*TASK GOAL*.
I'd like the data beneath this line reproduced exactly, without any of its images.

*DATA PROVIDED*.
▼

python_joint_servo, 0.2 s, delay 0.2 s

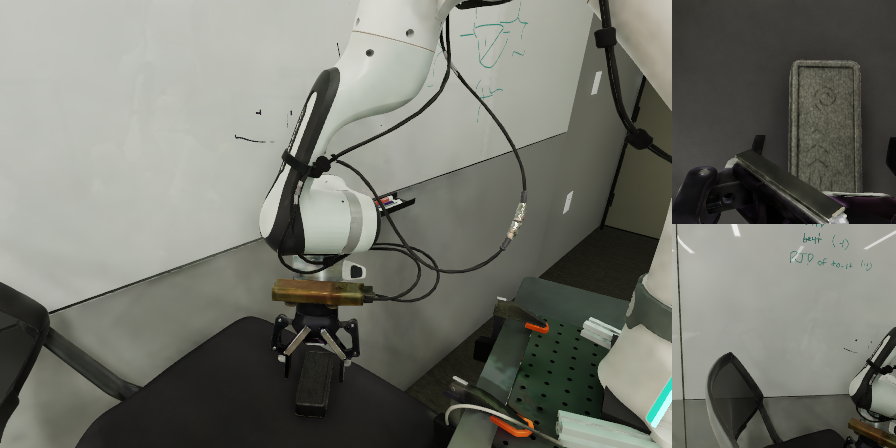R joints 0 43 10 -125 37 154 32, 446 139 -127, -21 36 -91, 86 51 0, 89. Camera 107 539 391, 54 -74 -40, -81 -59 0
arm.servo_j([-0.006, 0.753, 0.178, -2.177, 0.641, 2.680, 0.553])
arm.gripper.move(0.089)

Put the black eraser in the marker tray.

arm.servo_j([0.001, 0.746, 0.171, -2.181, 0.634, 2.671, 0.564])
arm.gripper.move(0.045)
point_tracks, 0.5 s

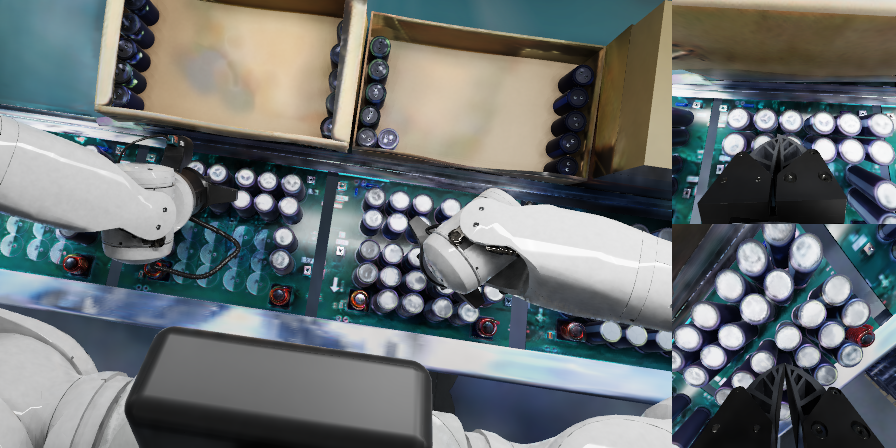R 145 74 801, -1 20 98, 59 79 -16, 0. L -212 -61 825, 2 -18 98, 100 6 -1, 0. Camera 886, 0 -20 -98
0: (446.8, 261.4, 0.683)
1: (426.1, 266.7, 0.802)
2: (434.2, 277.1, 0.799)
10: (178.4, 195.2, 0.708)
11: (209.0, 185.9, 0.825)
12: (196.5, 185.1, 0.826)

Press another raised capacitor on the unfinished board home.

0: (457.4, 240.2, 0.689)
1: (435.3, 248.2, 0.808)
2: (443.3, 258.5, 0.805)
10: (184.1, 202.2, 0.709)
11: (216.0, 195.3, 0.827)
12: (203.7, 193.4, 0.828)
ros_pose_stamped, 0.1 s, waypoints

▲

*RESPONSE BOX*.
python_joint_servo, 0.2 s, delay 0.2 s

R joints 0 43 10 -125 37 154 32, 446 139 -127, -21 36 -91, 86 51 0, 89. Camera 107 539 391, 54 -74 -40, -81 -59 0
arm.servo_j([-0.006, 0.753, 0.178, -2.177, 0.641, 2.680, 0.553])
arm.gripper.move(0.089)

Put the black eraser in the marker tray.

arm.servo_j([0.001, 0.746, 0.171, -2.181, 0.634, 2.671, 0.564])
arm.gripper.move(0.045)
point_tracks, 0.5 s

R 145 74 801, -1 20 98, 59 79 -16, 0. L -212 -61 825, 2 -18 98, 100 6 -1, 0. Camera 886, 0 -20 -98
0: (446.8, 261.4, 0.683)
1: (426.1, 266.7, 0.802)
2: (434.2, 277.1, 0.799)
10: (178.4, 195.2, 0.708)
11: (209.0, 185.9, 0.825)
12: (196.5, 185.1, 0.826)

Press another raised capacitor on the unfinished board home.

0: (457.4, 240.2, 0.689)
1: (435.3, 248.2, 0.808)
2: (443.3, 258.5, 0.805)
10: (184.1, 202.2, 0.709)
11: (216.0, 195.3, 0.827)
12: (203.7, 193.4, 0.828)
ros_pose_stamped, 0.1 s, waypoints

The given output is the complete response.